“I’ll give you a good lesson to-morrow,” said Jo, “show you how to put a set of harness together. The big buckle under his forelegs and the two straps on the sides wrapped about the shafts were all that you should have opened.”

The harness showered down in dozens of little straps.

“I didn’t know there were so many straps in the world!” exclaimed Ben. “And look at Jerry over there. He is laughing at us, too.”

“We don’t get many city hicks out here, do we, Jerry?” Jo took a sly nudge as he rubbed the soft nose of the old horse, and Jerry opened his mouth in a wide bored yawn. “That’s the way to treat ’em,” said Jo. “Yawn again, a bigger one this time.”

The Seymours rushed through their supper, for they were eager to see the first real storm of the season beat against the cliffs. Fred had promised that there would be gorgeous sights, to-night and all day to-morrow, and they did not wish to miss a bit more than necessary.

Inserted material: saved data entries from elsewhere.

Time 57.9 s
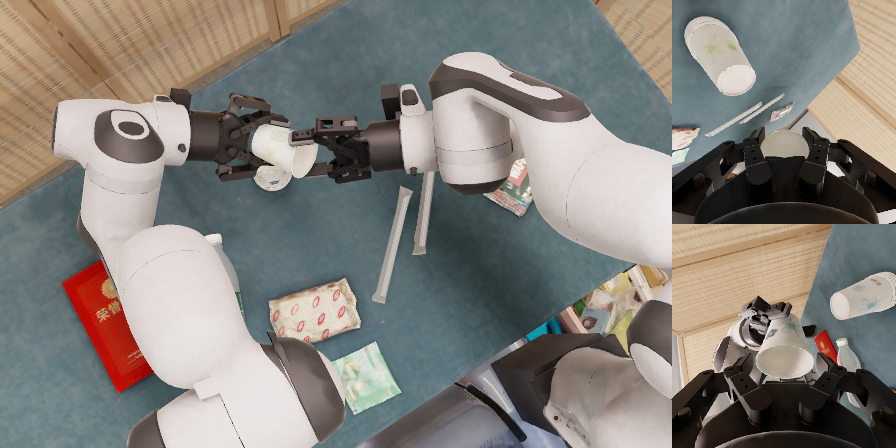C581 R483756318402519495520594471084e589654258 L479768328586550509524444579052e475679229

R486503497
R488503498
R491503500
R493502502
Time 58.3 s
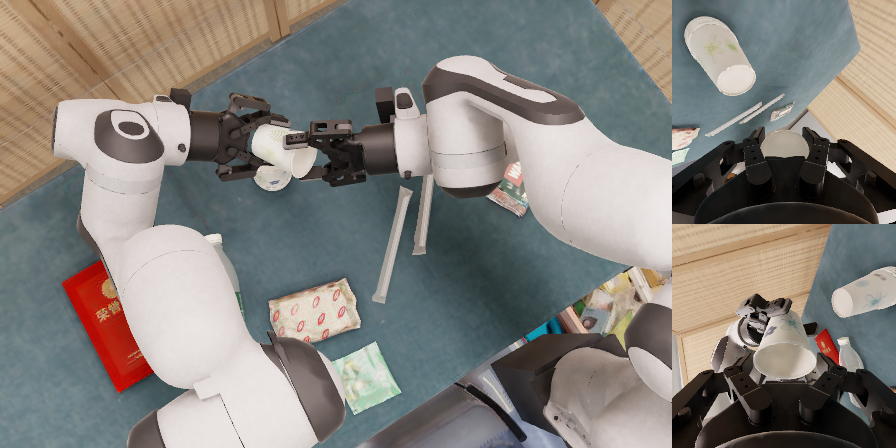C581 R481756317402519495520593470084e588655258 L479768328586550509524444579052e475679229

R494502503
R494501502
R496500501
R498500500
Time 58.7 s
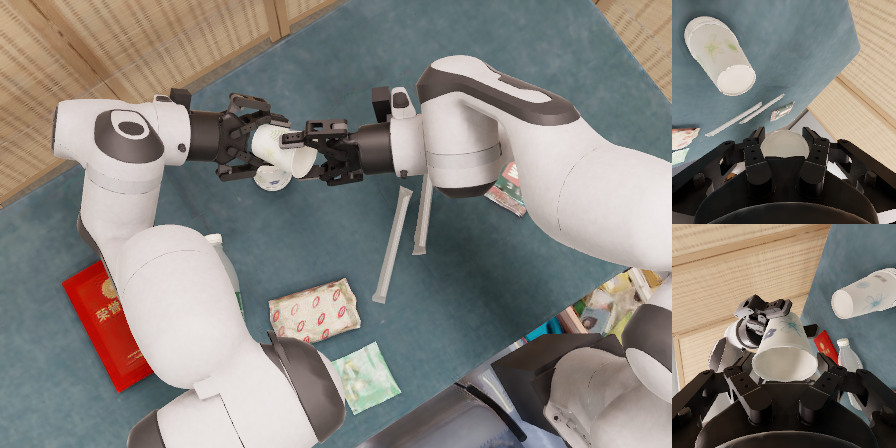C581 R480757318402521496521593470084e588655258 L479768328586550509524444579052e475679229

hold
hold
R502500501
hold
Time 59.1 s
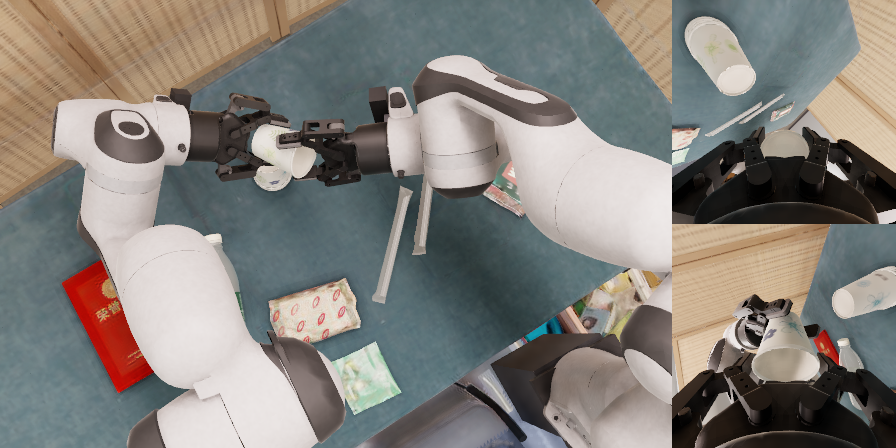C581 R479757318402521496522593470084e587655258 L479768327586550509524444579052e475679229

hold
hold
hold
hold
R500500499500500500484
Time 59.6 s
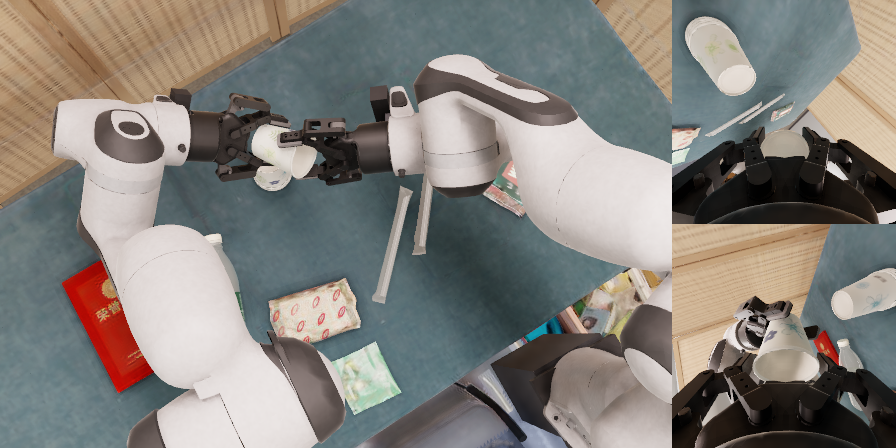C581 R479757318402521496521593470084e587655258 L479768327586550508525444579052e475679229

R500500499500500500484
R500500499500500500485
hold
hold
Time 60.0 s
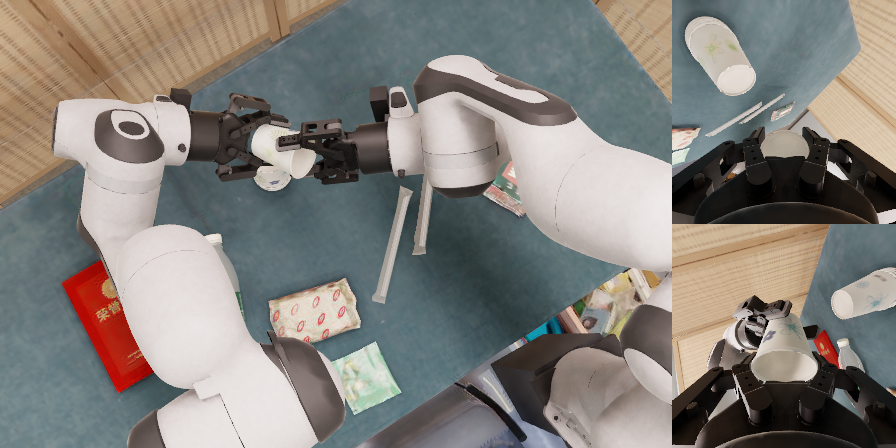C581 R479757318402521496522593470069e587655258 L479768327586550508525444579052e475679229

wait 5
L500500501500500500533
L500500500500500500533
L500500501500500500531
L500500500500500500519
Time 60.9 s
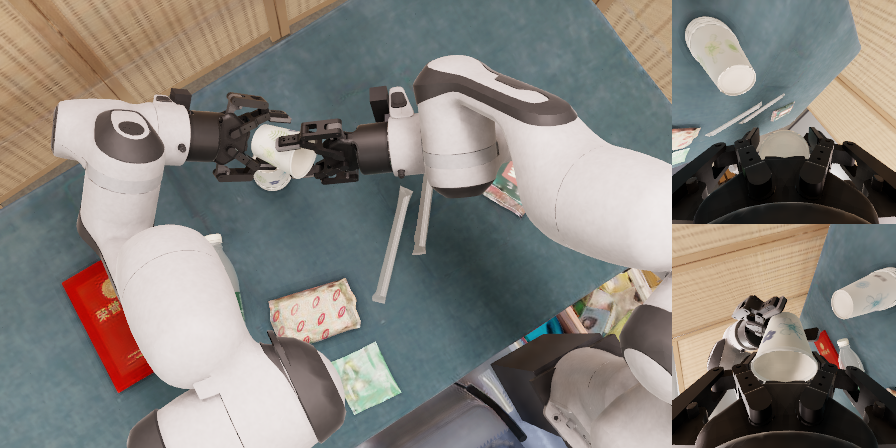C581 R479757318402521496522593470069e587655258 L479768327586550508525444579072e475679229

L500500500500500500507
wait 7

Mr. Seymour was eager to see the color of sea and sky and rocks and the struggle of the wind against the water. Ben found the curling, twisting sea fascinating to watch as the wind closed down beyond the pond rocks. The gale seemed to have shut them into a wide semicircle, for the tops of the tallest pines far against the sunset were swaying and bending gently, while the house and the meadow still stood in the first soft yellow twilight where not a breath of air moved. It was early yet, for the Seymours had fallen into country ways and it was hardly six o’clock.

Jo joined the group as they stood watching the sea. He touched Ann lightly on the shoulder. “Come over here if you want to see the gulls now,” he said, and Ann went with him to the corner on the kitchen side of the house.

Ben followed, for he wished to see the birds. Anything that had movement interested him enormously, the flight of the gulls as well as the sweeping onward of the crested waves.